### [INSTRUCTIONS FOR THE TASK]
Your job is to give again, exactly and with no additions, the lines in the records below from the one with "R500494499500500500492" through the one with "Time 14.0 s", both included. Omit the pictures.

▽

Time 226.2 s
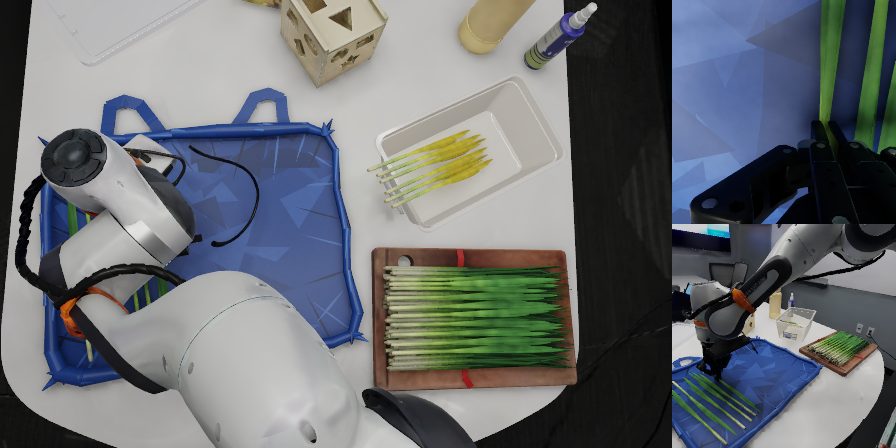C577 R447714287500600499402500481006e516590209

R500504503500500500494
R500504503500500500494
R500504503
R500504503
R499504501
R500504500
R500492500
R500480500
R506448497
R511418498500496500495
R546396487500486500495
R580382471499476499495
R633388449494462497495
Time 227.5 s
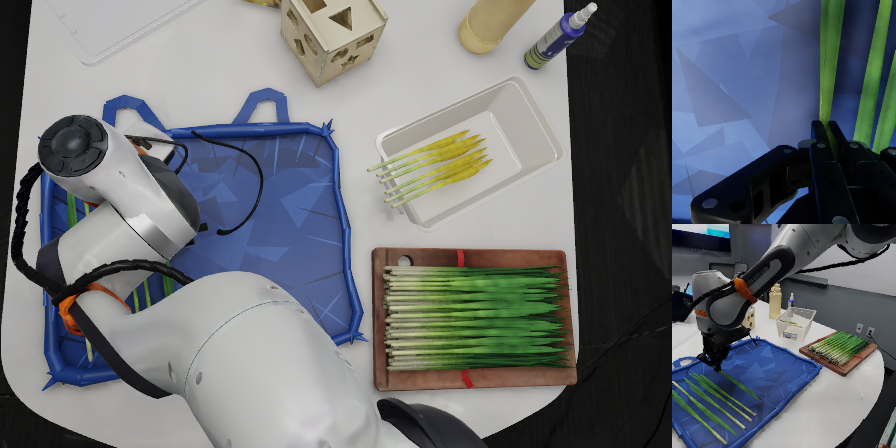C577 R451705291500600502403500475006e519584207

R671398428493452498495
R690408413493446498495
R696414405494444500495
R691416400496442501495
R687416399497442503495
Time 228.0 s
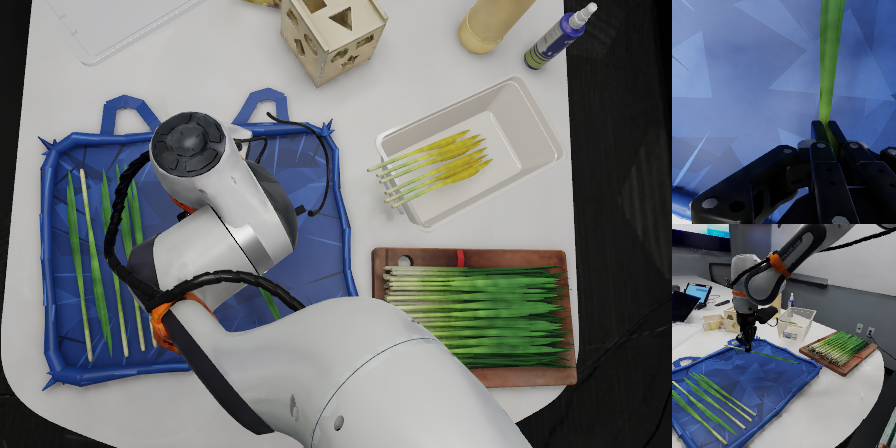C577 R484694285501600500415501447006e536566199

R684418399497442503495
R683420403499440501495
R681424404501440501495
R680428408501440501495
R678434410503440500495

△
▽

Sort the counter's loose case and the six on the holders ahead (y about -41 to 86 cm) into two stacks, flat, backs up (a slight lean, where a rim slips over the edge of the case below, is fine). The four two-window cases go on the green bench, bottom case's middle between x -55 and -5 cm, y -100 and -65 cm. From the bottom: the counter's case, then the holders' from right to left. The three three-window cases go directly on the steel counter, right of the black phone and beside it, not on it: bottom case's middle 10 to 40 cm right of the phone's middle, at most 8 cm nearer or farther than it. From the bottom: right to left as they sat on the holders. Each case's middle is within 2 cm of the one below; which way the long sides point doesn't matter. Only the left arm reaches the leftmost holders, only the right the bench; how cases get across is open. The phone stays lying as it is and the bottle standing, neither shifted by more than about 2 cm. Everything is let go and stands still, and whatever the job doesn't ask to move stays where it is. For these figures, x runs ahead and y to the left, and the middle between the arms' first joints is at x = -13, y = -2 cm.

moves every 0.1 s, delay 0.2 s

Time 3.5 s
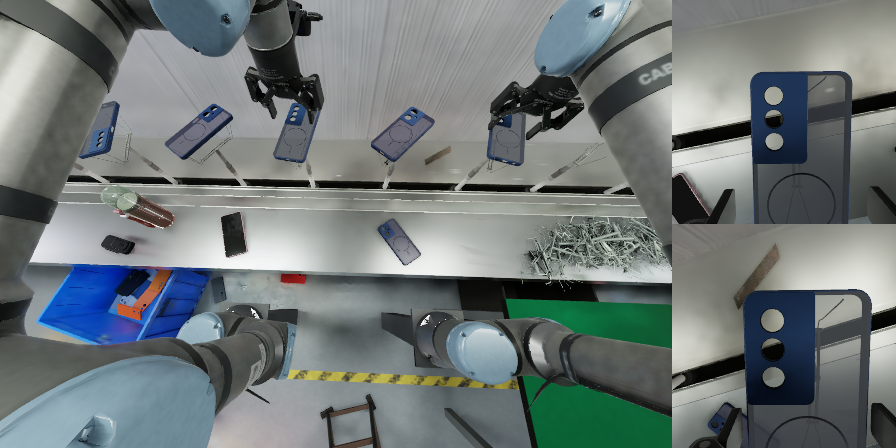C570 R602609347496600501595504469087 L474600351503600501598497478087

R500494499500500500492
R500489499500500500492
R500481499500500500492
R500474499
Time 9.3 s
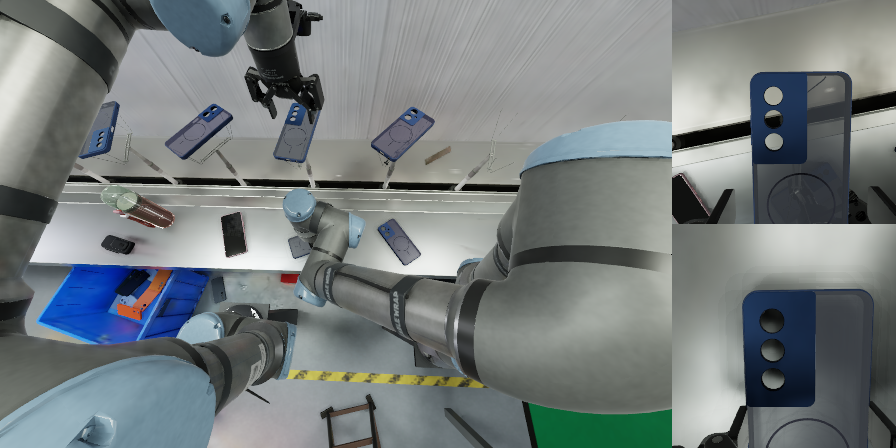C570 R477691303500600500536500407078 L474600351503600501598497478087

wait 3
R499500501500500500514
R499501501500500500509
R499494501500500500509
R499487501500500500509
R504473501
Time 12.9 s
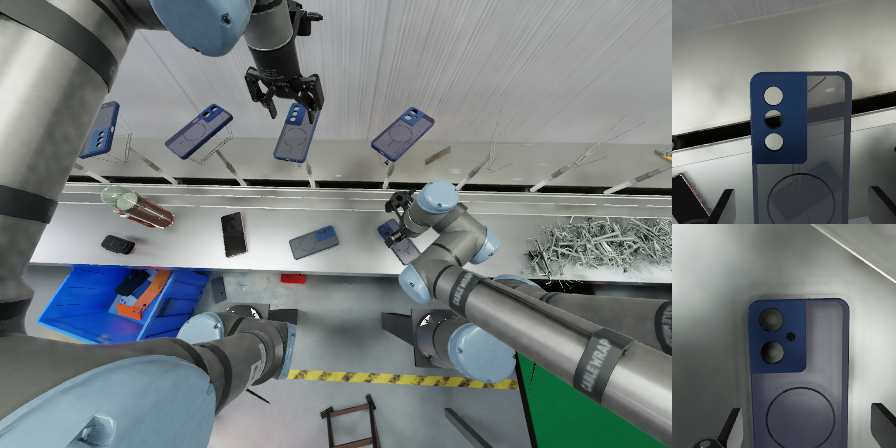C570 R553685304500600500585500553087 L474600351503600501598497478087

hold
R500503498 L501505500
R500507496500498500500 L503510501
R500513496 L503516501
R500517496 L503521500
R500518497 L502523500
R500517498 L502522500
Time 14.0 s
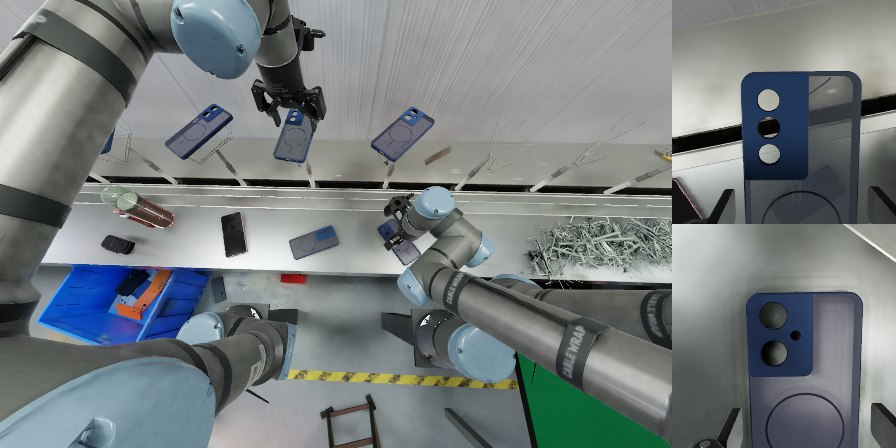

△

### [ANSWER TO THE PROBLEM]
R500494499500500500492
R500489499500500500492
R500481499500500500492
R500474499
Time 9.3 s
C570 R477691303500600500536500407078 L474600351503600501598497478087

wait 3
R499500501500500500514
R499501501500500500509
R499494501500500500509
R499487501500500500509
R504473501
Time 12.9 s
C570 R553685304500600500585500553087 L474600351503600501598497478087

hold
R500503498 L501505500
R500507496500498500500 L503510501
R500513496 L503516501
R500517496 L503521500
R500518497 L502523500
R500517498 L502522500
Time 14.0 s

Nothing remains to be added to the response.